Jadwal kami kerap bersinggungan karena sama-sama bergerak di bidang jewelry. Kadang berbeda negara, tapi jauh lebih sering langkah kami berakhir di tempat yang sama, entah karena rencana atau hanya kebetulan yang sungguh manis.
Pagi itu seharusnya terasa berat bagi mbak Patsy, tapi dari cara dia menertawakan kopernya yang pincang justru membuka ruang dalam diri saya. Ruang untuk diam, untuk merasa dan untuk benar-benar mengamati tentang musibah tersebut.

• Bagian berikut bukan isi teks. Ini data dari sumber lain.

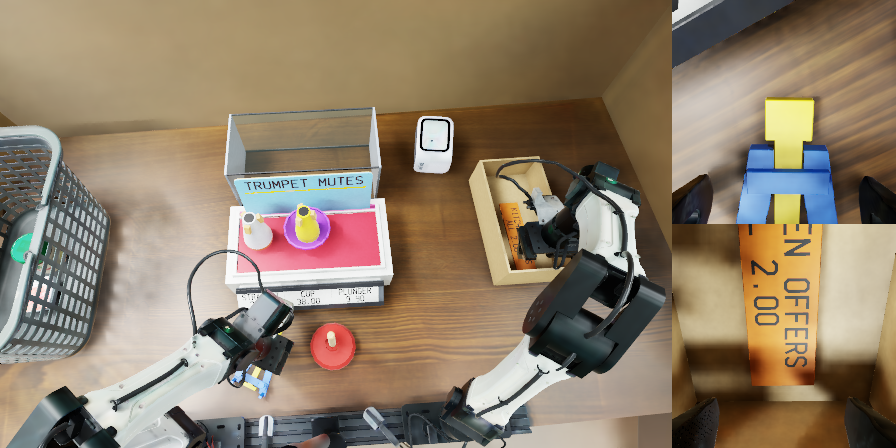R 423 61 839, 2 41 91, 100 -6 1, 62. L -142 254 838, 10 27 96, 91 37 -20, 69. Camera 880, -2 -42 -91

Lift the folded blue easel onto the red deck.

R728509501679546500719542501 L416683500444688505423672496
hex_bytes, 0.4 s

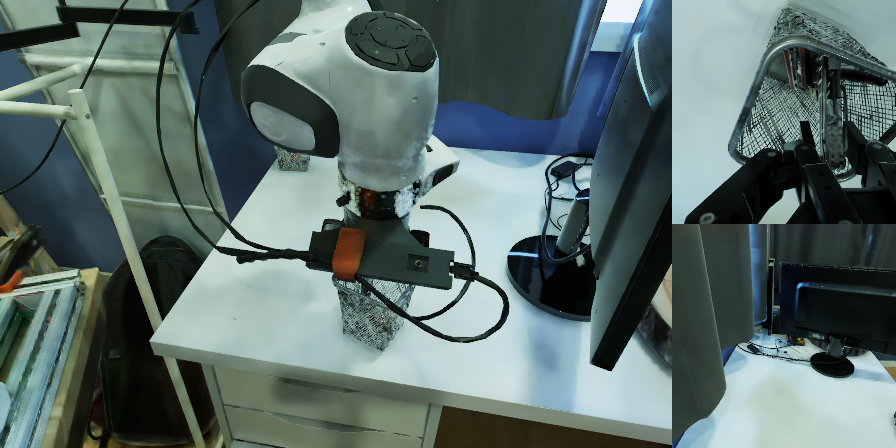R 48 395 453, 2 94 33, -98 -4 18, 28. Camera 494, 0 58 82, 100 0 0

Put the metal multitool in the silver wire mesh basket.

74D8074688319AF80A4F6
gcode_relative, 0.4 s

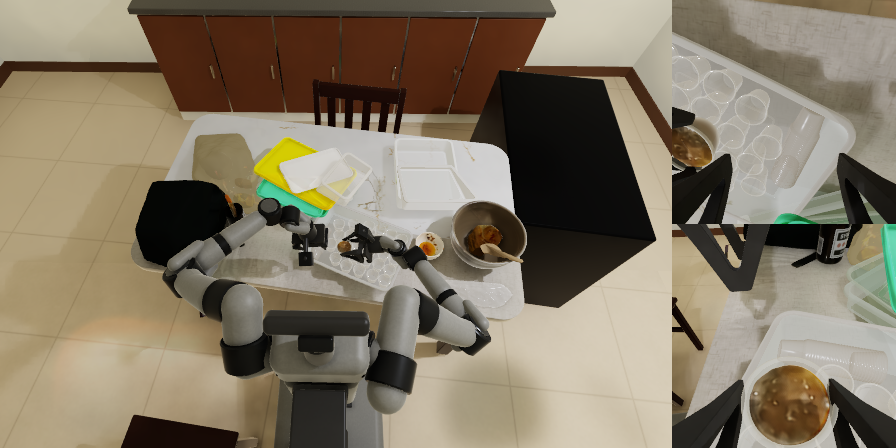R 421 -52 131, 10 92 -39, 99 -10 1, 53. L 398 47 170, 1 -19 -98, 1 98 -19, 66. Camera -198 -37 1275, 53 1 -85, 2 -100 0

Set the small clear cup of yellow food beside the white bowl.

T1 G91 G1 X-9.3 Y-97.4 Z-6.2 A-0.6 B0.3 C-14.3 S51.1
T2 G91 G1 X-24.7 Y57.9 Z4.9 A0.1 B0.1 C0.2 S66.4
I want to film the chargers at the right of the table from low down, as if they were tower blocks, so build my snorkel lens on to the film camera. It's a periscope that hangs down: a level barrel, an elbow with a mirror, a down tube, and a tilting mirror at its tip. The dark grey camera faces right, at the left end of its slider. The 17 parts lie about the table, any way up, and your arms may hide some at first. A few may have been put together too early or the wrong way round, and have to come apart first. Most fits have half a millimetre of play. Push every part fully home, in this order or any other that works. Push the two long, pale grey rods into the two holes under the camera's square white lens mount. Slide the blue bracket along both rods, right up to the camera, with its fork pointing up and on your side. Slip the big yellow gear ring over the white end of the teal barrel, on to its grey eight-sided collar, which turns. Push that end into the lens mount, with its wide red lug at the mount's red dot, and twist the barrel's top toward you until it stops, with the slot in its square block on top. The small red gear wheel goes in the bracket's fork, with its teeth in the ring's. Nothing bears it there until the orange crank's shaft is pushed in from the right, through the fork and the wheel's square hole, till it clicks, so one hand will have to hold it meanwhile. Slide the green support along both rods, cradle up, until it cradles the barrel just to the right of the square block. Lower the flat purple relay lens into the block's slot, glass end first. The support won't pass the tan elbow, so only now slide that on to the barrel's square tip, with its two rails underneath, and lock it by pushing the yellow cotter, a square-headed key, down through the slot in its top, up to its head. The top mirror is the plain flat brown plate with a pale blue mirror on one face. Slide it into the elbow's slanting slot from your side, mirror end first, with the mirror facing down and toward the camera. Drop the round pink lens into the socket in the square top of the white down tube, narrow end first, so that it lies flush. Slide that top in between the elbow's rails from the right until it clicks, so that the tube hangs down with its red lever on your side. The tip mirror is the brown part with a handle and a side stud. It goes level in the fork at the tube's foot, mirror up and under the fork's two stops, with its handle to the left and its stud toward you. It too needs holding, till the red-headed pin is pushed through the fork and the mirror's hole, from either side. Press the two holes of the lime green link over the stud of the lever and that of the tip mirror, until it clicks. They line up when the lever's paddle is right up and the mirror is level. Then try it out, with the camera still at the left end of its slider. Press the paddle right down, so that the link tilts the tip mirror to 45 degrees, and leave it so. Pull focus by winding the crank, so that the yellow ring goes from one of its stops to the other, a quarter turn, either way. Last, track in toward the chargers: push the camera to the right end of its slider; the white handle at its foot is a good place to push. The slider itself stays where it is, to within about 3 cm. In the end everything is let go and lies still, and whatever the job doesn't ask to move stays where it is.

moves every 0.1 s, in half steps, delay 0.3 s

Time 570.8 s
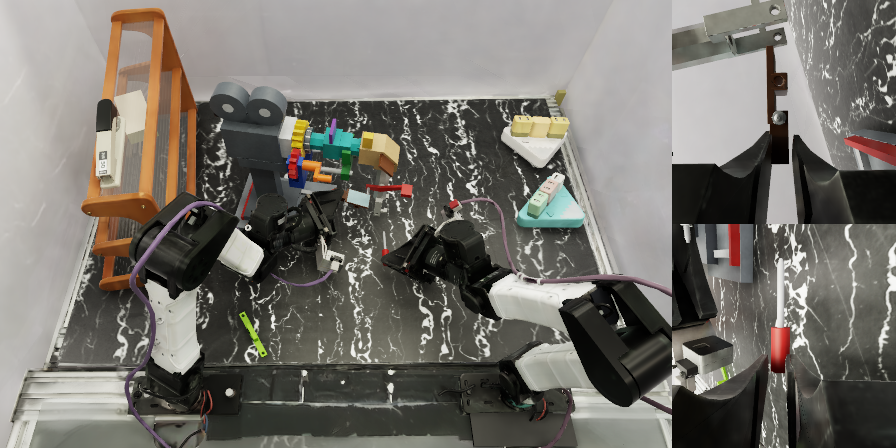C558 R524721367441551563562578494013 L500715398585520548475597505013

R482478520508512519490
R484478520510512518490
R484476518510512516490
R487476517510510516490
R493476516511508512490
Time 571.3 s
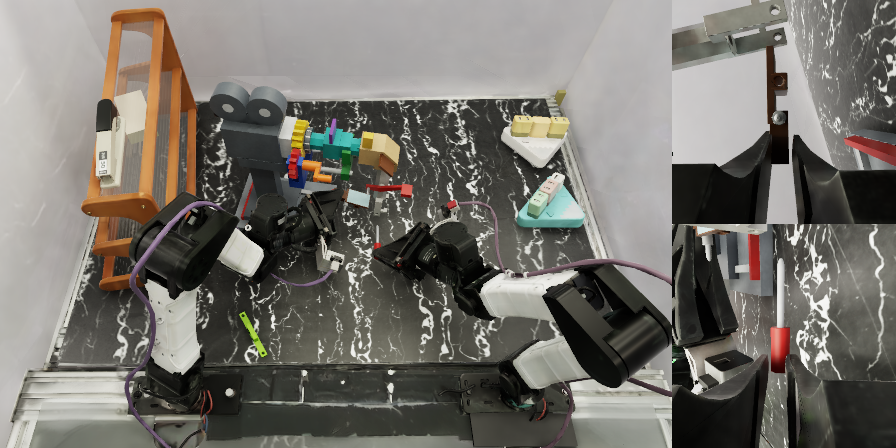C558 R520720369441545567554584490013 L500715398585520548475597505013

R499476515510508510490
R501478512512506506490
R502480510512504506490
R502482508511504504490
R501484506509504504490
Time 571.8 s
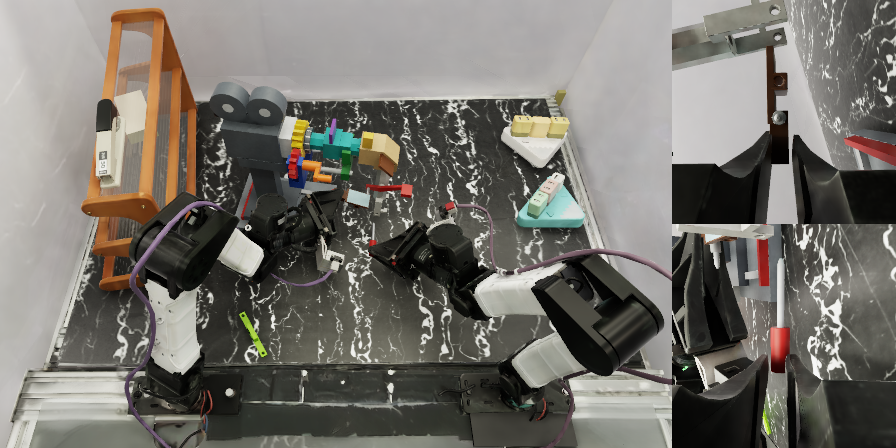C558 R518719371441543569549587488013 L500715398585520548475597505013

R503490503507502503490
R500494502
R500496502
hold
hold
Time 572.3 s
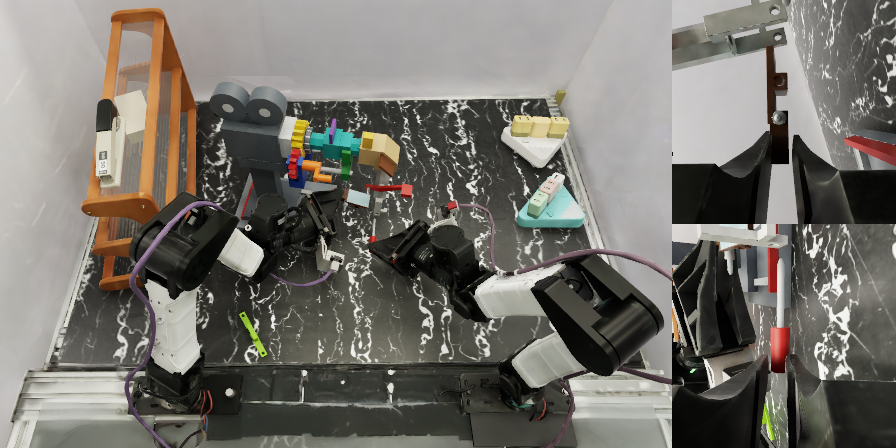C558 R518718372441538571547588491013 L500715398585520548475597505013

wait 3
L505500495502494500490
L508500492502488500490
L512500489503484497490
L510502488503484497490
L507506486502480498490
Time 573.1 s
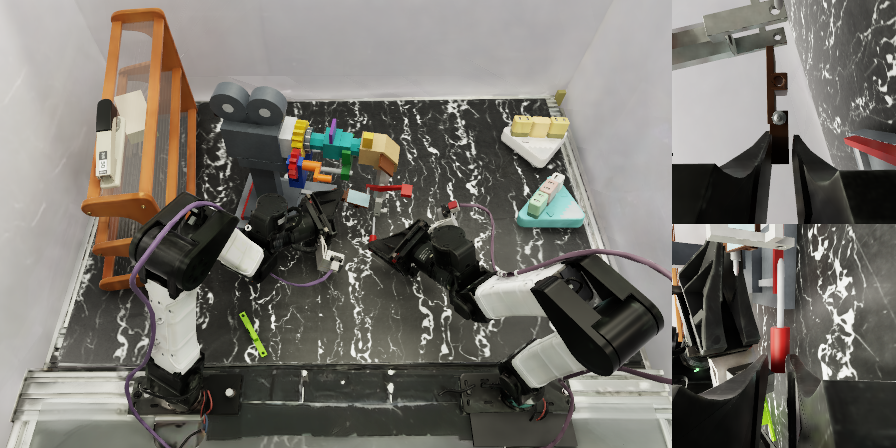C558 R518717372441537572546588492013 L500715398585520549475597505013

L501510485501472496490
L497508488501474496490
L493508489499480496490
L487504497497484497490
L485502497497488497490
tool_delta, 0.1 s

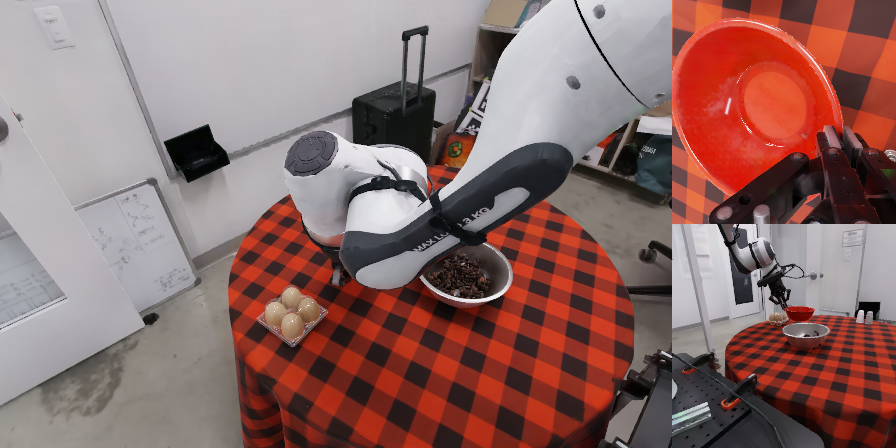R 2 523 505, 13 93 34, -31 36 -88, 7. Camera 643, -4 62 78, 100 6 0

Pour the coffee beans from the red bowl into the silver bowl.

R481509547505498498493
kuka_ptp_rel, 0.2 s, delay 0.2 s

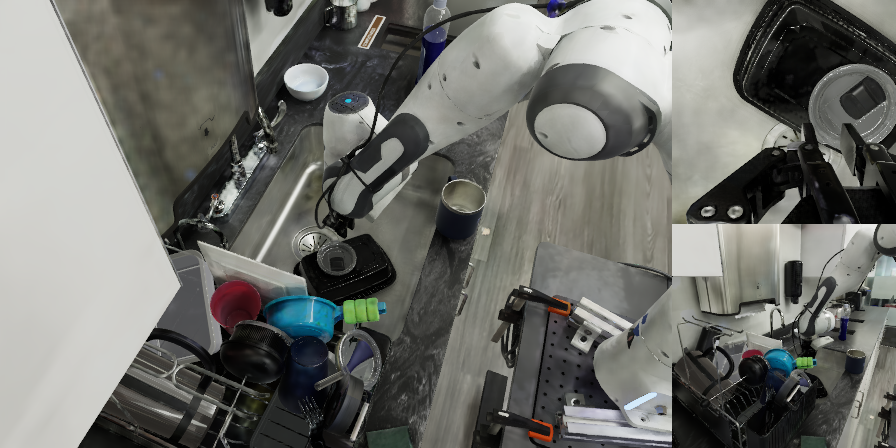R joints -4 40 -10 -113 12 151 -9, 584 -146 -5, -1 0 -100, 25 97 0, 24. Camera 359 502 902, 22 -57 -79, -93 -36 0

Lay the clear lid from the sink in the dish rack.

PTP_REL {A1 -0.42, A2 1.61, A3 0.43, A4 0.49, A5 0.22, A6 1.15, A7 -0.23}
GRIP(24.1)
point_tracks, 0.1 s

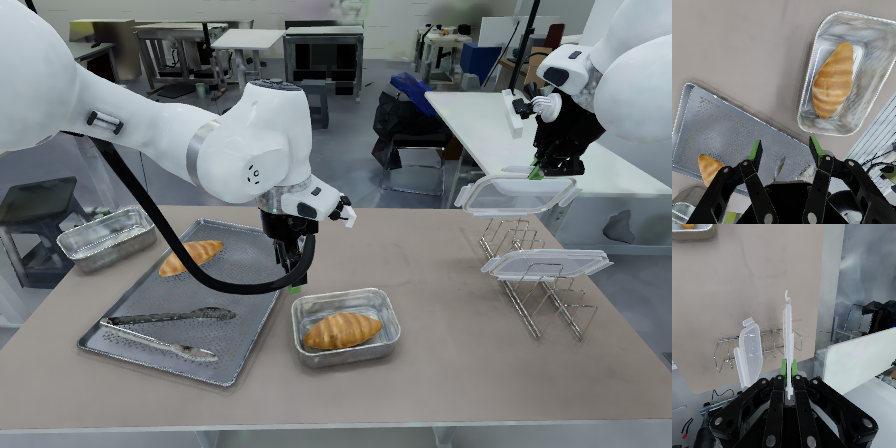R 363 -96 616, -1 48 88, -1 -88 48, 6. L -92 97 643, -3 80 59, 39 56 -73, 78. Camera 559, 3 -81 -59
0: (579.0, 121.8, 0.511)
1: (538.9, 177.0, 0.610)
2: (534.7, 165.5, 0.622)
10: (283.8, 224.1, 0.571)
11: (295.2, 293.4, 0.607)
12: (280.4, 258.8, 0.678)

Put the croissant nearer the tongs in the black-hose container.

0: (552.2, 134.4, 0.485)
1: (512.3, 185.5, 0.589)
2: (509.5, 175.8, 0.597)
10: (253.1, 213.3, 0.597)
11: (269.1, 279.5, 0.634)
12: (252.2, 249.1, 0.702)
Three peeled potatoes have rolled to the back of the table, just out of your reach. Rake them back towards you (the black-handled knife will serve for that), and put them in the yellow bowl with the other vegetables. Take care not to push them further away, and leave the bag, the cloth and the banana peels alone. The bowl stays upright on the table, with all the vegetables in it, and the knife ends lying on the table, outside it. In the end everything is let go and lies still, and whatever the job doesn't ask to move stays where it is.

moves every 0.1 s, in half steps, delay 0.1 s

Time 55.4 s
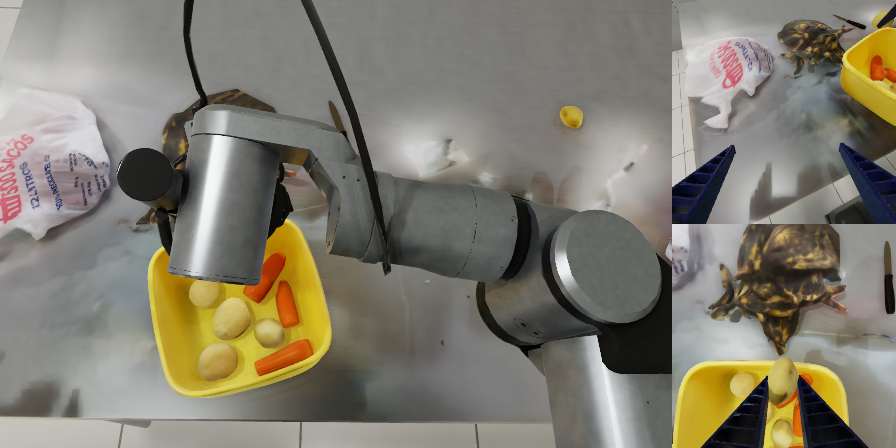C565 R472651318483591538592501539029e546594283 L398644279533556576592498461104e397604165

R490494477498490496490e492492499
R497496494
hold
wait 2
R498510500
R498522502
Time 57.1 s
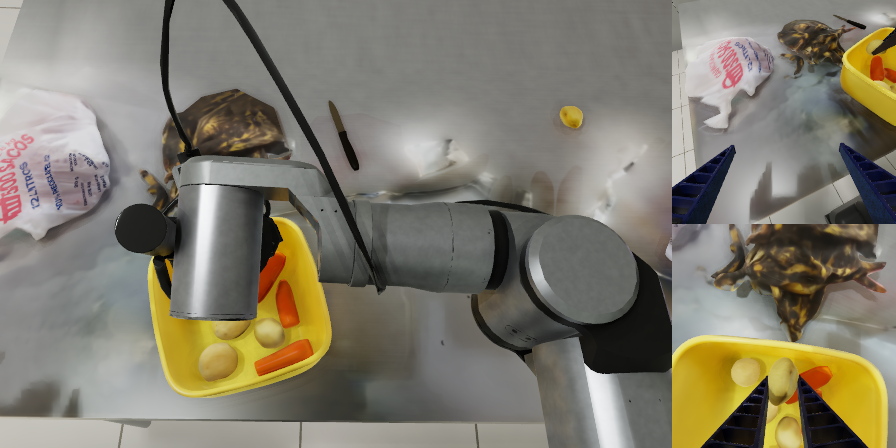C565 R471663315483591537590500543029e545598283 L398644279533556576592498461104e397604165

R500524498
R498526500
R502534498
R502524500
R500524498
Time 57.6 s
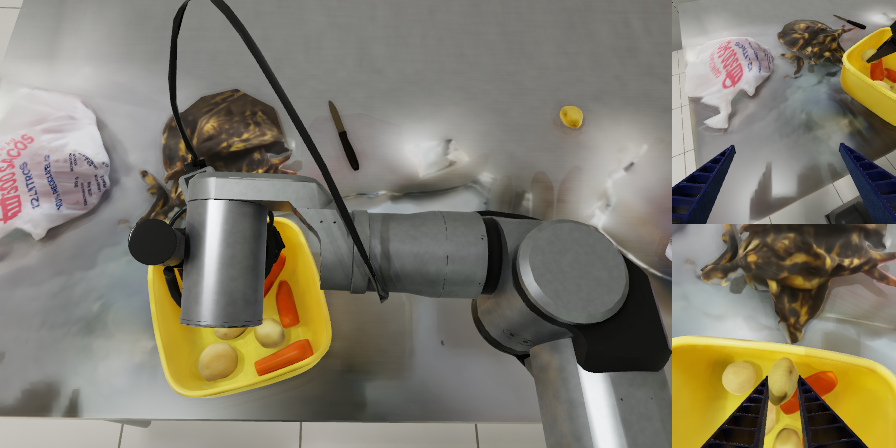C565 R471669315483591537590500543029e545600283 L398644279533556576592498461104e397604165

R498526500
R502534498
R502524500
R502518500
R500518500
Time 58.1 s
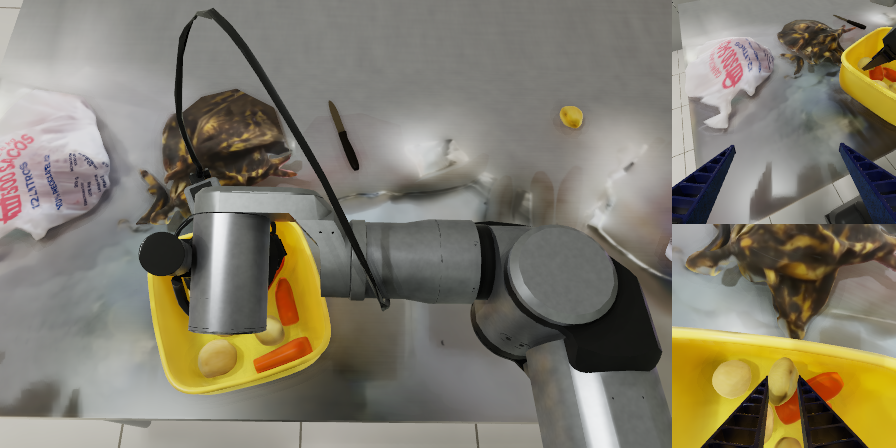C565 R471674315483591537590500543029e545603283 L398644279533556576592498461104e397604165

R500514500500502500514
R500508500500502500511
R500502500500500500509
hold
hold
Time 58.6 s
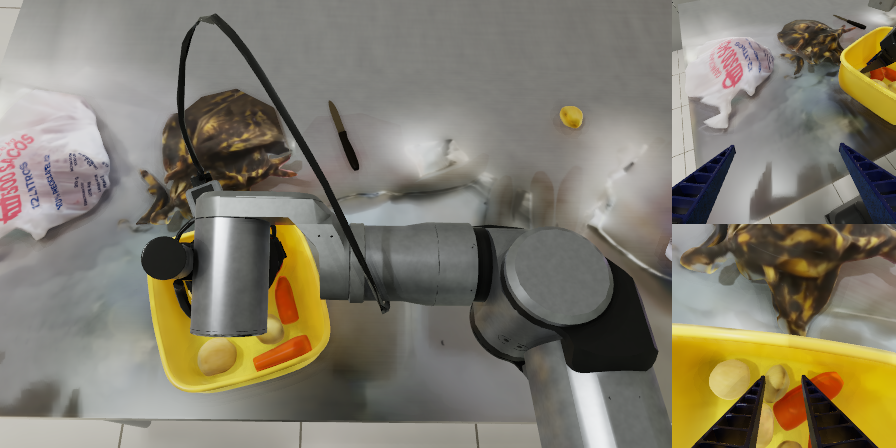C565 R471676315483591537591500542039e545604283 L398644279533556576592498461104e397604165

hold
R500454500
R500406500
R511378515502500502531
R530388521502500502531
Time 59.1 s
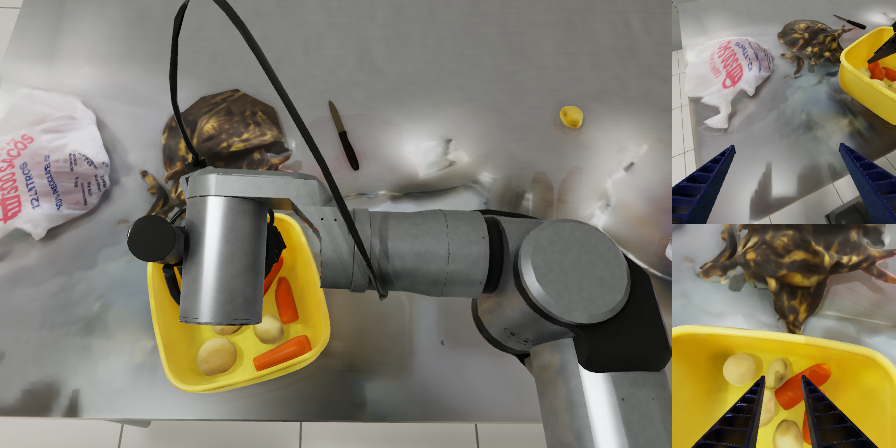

Saya melihat Chloe berlari kecil menghampiri mbak Patsy yang menyambutnya dengan tawa yang ringan dan tangan yang terbuka. Tiga roda yang tetap menggelinding, dua gelak tawa, dan satu kehangatan yang memeluk pagi itu.
Mungkin hidup bukan tentang berapa banyak tempat yang kita datangi, tapi seberapa dalam kita hadir di tempat kita berpijak. Bukan tentang jumlah stempel di passport, tapi tentang seberapa lembut kita merawat diri di antara jeda-jeda kecil.
Roda yang lepas mengingatkan bahwa kita tak perlu selalu utuh untuk tetap berjalan. Hari itu, saya belajar satu hal dari mbak Patsy bahwa yang membuat perjalanan layak dikenang bukan kesempurnaannya, tapi cara kita tertawa pada hal-hal kecil yang tak sempurna.
“Joy doesn’t wait for everything to be whole. It slips in through what’s broken, carried by those who keep walking anyway.”
Part 12.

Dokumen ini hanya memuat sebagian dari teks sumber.